Un tel exploit est-il encore possible ? Le foot a suivi une évolution telle : tout a été fait pour éliminer ce genre d’événements à nouveau, avec tous ces groupes et non plus de matchs à élimination directe. Tout est fait pour que ce genre de surprises n’existe plus, ce qui rend le truc encore plus savoureux. Même si sur un aller retour, il existe un péril, il était censé être écarté dès l’aller. D’autant que les Barcelonais ouvrent le score au retour… Ce serait quoi, aujourd’hui, l’équivalent ? Faudrait que sur la dernière journée de CL, un club comme United soit en ballottage défavorable pour sa qualification, parce qu’il faut non seulement les battre, mais aussi les éliminer, et ce contre une équipe sans le sou, complètement novice sur le plan européen.

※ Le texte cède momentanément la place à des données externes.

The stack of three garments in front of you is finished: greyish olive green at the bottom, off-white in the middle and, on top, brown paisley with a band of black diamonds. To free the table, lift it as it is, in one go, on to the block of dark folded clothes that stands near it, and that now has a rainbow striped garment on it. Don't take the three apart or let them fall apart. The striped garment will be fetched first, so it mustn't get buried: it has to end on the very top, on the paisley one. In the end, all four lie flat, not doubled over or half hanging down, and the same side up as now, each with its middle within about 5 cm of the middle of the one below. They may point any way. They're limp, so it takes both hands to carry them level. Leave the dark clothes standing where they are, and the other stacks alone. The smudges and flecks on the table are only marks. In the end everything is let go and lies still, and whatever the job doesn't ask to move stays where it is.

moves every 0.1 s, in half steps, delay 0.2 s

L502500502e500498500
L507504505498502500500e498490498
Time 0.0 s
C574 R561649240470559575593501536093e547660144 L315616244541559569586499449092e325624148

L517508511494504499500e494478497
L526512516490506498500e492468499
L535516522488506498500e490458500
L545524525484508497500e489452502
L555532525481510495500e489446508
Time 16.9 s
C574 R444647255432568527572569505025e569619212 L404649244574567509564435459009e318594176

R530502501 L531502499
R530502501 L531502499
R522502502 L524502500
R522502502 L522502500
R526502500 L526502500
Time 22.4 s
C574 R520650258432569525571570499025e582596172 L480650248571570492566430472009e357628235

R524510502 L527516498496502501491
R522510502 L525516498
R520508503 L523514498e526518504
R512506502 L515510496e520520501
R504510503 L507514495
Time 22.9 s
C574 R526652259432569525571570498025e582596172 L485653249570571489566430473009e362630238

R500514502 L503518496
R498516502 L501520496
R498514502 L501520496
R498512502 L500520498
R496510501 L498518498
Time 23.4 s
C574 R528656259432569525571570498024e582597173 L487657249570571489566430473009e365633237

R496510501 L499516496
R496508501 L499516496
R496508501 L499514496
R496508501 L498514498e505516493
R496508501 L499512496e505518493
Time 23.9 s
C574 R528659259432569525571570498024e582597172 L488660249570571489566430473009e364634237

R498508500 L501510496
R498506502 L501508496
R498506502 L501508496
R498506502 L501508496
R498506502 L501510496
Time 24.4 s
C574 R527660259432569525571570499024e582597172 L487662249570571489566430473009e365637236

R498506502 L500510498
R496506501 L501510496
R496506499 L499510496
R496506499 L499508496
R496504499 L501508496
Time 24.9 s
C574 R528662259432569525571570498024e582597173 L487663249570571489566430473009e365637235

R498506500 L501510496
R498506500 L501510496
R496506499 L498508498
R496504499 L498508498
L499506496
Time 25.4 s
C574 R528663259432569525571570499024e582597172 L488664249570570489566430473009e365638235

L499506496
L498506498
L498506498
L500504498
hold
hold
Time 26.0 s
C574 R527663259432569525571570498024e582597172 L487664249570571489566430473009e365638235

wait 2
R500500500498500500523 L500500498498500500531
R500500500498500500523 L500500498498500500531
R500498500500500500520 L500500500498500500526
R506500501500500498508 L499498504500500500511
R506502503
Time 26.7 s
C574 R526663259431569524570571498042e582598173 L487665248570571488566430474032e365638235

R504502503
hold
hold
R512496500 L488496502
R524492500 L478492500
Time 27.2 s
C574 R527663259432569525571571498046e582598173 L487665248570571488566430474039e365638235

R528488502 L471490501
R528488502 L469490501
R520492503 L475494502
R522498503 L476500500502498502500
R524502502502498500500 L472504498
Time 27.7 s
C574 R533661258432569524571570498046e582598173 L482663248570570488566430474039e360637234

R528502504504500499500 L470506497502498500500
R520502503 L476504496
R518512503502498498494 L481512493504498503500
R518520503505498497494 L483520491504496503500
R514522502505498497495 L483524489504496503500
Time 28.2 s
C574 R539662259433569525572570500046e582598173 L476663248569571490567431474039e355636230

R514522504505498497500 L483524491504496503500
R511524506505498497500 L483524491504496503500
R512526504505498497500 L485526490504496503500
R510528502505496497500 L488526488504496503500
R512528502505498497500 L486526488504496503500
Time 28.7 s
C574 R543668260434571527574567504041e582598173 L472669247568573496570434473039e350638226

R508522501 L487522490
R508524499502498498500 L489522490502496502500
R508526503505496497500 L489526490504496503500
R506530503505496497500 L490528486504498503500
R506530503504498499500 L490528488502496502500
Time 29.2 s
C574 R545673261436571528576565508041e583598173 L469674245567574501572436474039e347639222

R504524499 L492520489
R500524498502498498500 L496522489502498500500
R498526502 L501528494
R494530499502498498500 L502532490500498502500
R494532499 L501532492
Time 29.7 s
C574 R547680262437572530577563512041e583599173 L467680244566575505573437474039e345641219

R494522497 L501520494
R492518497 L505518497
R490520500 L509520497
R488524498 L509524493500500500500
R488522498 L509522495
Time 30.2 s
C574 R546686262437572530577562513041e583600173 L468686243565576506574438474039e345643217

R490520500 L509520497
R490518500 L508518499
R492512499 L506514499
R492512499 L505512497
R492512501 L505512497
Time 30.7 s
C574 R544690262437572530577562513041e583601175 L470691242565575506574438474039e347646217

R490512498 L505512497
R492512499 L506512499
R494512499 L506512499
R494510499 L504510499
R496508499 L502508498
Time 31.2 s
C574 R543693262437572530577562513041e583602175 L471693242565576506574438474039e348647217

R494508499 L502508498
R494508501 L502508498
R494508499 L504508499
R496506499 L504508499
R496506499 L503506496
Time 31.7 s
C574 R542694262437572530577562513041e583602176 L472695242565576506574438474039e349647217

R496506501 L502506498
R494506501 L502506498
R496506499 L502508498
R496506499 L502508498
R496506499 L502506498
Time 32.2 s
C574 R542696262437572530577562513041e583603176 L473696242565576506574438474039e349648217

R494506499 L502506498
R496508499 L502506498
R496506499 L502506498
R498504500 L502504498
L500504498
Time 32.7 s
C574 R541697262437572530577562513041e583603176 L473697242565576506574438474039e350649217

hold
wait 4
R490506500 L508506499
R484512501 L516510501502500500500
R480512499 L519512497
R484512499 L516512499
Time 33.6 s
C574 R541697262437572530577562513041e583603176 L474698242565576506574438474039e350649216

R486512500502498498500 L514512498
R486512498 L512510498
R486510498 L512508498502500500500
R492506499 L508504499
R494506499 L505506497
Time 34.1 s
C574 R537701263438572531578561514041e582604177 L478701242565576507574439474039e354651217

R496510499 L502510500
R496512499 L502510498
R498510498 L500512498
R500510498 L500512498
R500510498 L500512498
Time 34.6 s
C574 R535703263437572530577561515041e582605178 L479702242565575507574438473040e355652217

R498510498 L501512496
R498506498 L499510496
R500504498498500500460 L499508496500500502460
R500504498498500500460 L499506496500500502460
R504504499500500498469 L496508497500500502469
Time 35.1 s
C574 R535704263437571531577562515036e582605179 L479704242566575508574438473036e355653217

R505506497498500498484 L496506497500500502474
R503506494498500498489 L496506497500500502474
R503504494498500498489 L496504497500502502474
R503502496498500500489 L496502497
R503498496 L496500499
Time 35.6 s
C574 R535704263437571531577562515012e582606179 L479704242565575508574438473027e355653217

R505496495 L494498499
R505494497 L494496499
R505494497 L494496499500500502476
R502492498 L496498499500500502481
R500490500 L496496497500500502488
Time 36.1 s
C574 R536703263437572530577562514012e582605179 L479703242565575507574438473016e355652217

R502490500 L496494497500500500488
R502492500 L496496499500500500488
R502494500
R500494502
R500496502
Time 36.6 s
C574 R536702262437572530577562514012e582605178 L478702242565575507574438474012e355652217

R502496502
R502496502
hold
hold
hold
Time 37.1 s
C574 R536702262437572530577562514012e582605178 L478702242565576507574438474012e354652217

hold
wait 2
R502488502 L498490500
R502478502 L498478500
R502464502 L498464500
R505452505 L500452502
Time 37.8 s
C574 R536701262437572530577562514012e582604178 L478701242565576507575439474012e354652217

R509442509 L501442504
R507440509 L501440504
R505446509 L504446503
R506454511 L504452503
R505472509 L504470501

Même Bale, ce serait trop gros ? Quelque part, oui. Parmi les types qui sont sur le banc, l’un deux, Michel Deza, jouait au FC Yutz en honneur régional. Il était très content de son sort à Yutz, mais le FC Metz lui demande une fois, deux fois, trois fois… Il est même entré au match aller, et depuis, ça fait 15 ans qu’il entraîne le FC Yutz. Franchement, même les exploits de Marseille, Lille qui a gagné à Milan, Toulouse qui a battu Naples une fois, ça ne vient pas surpasser ça. C’est une histoire qu’on n’oserait même pas écrire. Kurbos qui met les trois buts, c’est n’importe quoi. Comme le dit Luc Sonor : « À chaque fois que je vois une équipe battue par le Barça, je me dis « Nous, on l’a fait », et quand on me demande comment on s’y est pris, je réponds : « Aucune idée, mais on l’a fait. » » Alors bien sûr, il y a des éléments tangibles, ils savaient comment prendre la défense, tactiquement un plan de jeu… Mais des mecs qui viennent du fin fond de la Lorraine, qui n’est pas nécessairement l’endroit le plus brillant du pays, dont les frères, pères et potes travaillent dans l’acier, des footballeurs de peu qui tout à coup viennent fracasser des stars vingt fois mieux payées qu’eux… En fait, c’est comme si Jimmy Vicault avait tapé Usain Bolt en finale du 100m des derniers championnats du monde !

Sauf qu’en plus, c’est une histoire collective…C’est ce que disent les mecs, à un moment donné, ils n’en pouvaient plus, ils étaient vraiment morts, mais à aucun moment, ils n’ont lâché. Parce qu’ils n’étaient pas seuls. Il s’agissait de toujours donner une solution pour le porteur, toujours faire le replacement, la course qu’il faut, échanger des regards, des mots. Comme le dit la femme de Marcel Husson : « Ce match a fait de vous des frères. » Et je dis ça sans vouloir verser dans l’angélisme à deux balles.

D’autant que si c’est une histoire aussi belle qu’incroyable, c’est avant tout une histoire de jambon… Il y a là trois versions. Dans tous les cas, c’est Shuster qui l’ouvre après le match aller. Un : Schuster dit « Ces mecs-là, c’est des jambons. » Deux : Schuster dit, en parlant de Michel Ettore, mauvais comme un cochon à l’aller : « Je lui enverrai un jambon pour le remercier. » Trois : « Si jamais ils se qualifient au retour, je leur enverrai un jambon. » Ce qui est sûr, en tout cas, c’est qu’au coup d’envoi du retour, Michel n’a qu’une envie : « Lui péter la gueule. » Et à la fin du match, alors que tous ses coéquipiers se jettent les uns sur les autres pour se congratuler, Ettore, lui, se jette sur Schuster pour lui hurler en pleine gueule : « Alors, il est où, mon jambon ?!?! » Sauf que Schuster ne comprenait rien, il ne parlait pas français…

FC Barcelone – FC Metz 1984 : le match de leur vie par Pierre Théobald aux éditions Serpenoise.